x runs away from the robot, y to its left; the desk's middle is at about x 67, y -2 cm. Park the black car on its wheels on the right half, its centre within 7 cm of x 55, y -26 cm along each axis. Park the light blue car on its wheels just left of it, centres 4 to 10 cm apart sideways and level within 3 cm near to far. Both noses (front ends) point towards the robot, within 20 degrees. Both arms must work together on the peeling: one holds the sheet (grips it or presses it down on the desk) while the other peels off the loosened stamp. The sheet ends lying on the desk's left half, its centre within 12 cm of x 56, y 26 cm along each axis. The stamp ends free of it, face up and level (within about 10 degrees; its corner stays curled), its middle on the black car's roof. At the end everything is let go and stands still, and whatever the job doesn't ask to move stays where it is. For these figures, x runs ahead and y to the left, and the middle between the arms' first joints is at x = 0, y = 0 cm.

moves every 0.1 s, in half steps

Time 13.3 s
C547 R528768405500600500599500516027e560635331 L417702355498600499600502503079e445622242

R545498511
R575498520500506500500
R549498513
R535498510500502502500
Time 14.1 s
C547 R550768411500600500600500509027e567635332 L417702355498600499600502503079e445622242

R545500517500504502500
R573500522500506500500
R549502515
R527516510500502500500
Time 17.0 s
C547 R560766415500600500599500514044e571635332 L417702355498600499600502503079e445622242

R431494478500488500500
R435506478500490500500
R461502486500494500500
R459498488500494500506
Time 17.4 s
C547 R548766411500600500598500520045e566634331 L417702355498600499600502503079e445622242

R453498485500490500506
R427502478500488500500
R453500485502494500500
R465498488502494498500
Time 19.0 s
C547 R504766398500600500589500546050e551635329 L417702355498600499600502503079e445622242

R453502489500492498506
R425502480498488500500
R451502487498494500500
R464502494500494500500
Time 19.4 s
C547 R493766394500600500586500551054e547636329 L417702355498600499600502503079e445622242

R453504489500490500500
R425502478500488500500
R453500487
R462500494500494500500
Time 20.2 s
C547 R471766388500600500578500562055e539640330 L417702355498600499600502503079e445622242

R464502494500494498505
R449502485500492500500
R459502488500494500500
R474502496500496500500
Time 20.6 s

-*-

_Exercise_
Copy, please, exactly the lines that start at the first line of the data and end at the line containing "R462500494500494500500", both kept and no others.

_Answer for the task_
x runs away from the robot, y to its left; the desk's middle is at about x 67, y -2 cm. Park the black car on its wheels on the right half, its centre within 7 cm of x 55, y -26 cm along each axis. Park the light blue car on its wheels just left of it, centres 4 to 10 cm apart sideways and level within 3 cm near to far. Both noses (front ends) point towards the robot, within 20 degrees. Both arms must work together on the peeling: one holds the sheet (grips it or presses it down on the desk) while the other peels off the loosened stamp. The sheet ends lying on the desk's left half, its centre within 12 cm of x 56, y 26 cm along each axis. The stamp ends free of it, face up and level (within about 10 degrees; its corner stays curled), its middle on the black car's roof. At the end everything is let go and stands still, and whatever the job doesn't ask to move stays where it is. For these figures, x runs ahead and y to the left, and the middle between the arms' first joints is at x = 0, y = 0 cm.

moves every 0.1 s, in half steps

Time 13.3 s
C547 R528768405500600500599500516027e560635331 L417702355498600499600502503079e445622242

R545498511
R575498520500506500500
R549498513
R535498510500502502500
Time 14.1 s
C547 R550768411500600500600500509027e567635332 L417702355498600499600502503079e445622242

R545500517500504502500
R573500522500506500500
R549502515
R527516510500502500500
Time 17.0 s
C547 R560766415500600500599500514044e571635332 L417702355498600499600502503079e445622242

R431494478500488500500
R435506478500490500500
R461502486500494500500
R459498488500494500506
Time 17.4 s
C547 R548766411500600500598500520045e566634331 L417702355498600499600502503079e445622242

R453498485500490500506
R427502478500488500500
R453500485502494500500
R465498488502494498500
Time 19.0 s
C547 R504766398500600500589500546050e551635329 L417702355498600499600502503079e445622242

R453502489500492498506
R425502480498488500500
R451502487498494500500
R464502494500494500500
Time 19.4 s
C547 R493766394500600500586500551054e547636329 L417702355498600499600502503079e445622242

R453504489500490500500
R425502478500488500500
R453500487
R462500494500494500500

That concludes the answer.